Lana tersenyum sambil menggeleng, "Mbok Sri ini bicara apa? Ayo tidur saja, Mbok. Besok Lana kerja lo?" Lana memberikan selimut ke mbok Sri, ikut tidur di ruang tengah karena yakin mbok Sri tidak akan mau diajak tidur di kamarnya.
***
Masih jam enam pagi, rumah besar dengan aroma masakan khas, telah kedatangan tamu. Si pemilik rumah yang semalam tidur dengan nyenyak, kini napasnya memburu mendengar berita yang akan membuat tak nafsu makan hingga nanti siang.
"Benar, Bude. Aku endak akan salah lihat, wong namanya juga sama, itu memang Lana, kekasih Pras, dan mereka sekarang sudah kawin." ya, itu adalah Ari. Entah apa untungnya menceritakan semua itu ke mamaknya Pras.
"Kamu ketemu sama Pras?" tanya mamak Pras sinis.
"Kalo ketemu memang mau diseret pulang opo?" bapaknya Pras ikut memberi suara.
Mamak Pras tak menoleh sedikit pun, "Seenggaknya kita bisa tahu, anak tak tahu diuntung itu masih bisa pamer gigi endak di depan Ari."
Ari menelan ludah, "Kang Pras sudah tidur, aku endak ketemu."
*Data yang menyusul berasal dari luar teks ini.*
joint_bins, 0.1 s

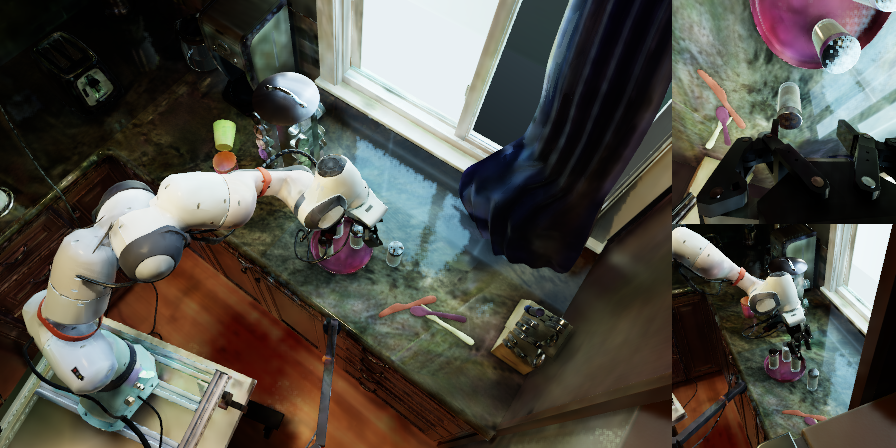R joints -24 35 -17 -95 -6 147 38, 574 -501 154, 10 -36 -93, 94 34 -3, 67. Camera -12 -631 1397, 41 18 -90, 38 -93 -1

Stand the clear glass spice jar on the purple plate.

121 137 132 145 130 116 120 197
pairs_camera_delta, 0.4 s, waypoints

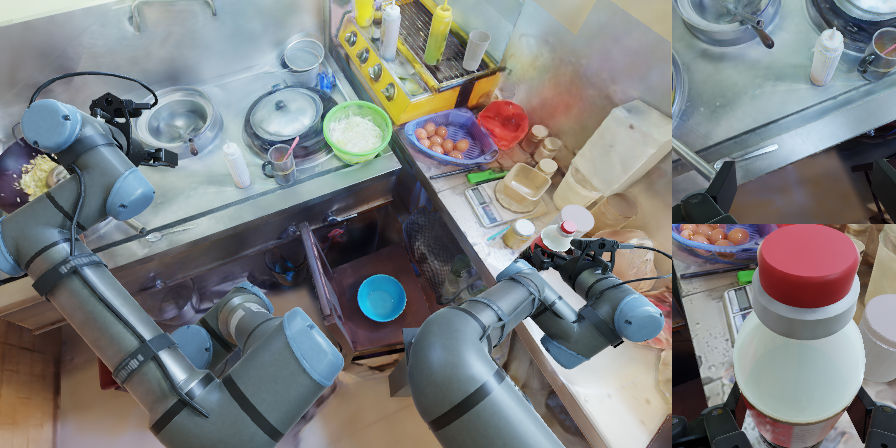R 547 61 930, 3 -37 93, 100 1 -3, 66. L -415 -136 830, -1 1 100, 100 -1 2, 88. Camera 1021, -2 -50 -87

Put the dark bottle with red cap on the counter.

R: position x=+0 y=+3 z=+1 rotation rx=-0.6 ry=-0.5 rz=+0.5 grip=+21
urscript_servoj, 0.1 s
Mamak Pras pun berdecap, berdiri, melangkah meninggalkan ruang tamu.
Bapak Pras pun terkekeh, "Apa Lana bahagia?" tahu Ari mengangguk, bapak Pras pun melanjutkan ucapannya, "Kalau memang cinta, ya ... mau gimana lagi."
"Opo?!" bentak mamak Pras mendenger ucapan suaminya. Berjalan mendekat kembali, melempar kantong uang ke meja, "Buat saja Lana dan Pras endak betah di sana. Dengan begitu Pras akan pulang dan meninggalkan Lana sendirian. Perempuan hina itu endak pantas untuk putra kebangganku."
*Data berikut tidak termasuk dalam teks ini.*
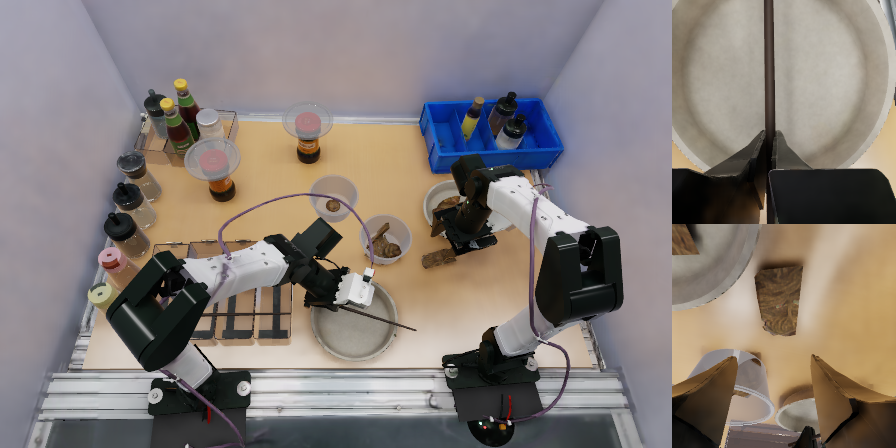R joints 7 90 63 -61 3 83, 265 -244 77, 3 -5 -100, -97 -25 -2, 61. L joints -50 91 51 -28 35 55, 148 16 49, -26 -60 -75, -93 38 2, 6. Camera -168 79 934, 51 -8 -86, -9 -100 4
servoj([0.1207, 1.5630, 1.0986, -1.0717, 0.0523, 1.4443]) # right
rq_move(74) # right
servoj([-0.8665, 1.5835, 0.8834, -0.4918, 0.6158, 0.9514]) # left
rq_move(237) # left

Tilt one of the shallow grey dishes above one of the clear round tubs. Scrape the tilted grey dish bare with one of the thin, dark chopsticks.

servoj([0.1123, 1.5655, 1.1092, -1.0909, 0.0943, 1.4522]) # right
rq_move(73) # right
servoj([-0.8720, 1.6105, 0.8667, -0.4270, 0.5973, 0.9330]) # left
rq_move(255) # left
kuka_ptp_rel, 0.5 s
Ari terkekeh, tangannya segera mengambil kantong uang, "Siap, Bude. Cuma perkerjaan mudah. Aku akan membereskannya tak lebih dari tiga bulan."
"Tiga bulan?!" bentak mamak Pras lagi, "Kalau endak bisa selesai sebulan, kembalikan saja duitku itu, Ari. Endak berguna."
Ari menelan ludah lagi, budenya itu memang tak akan bisa dikelabui meski kelihaiannya bersilat lidah tidak diragukan. Nyatanya kalo melawan budenya, kalah juga.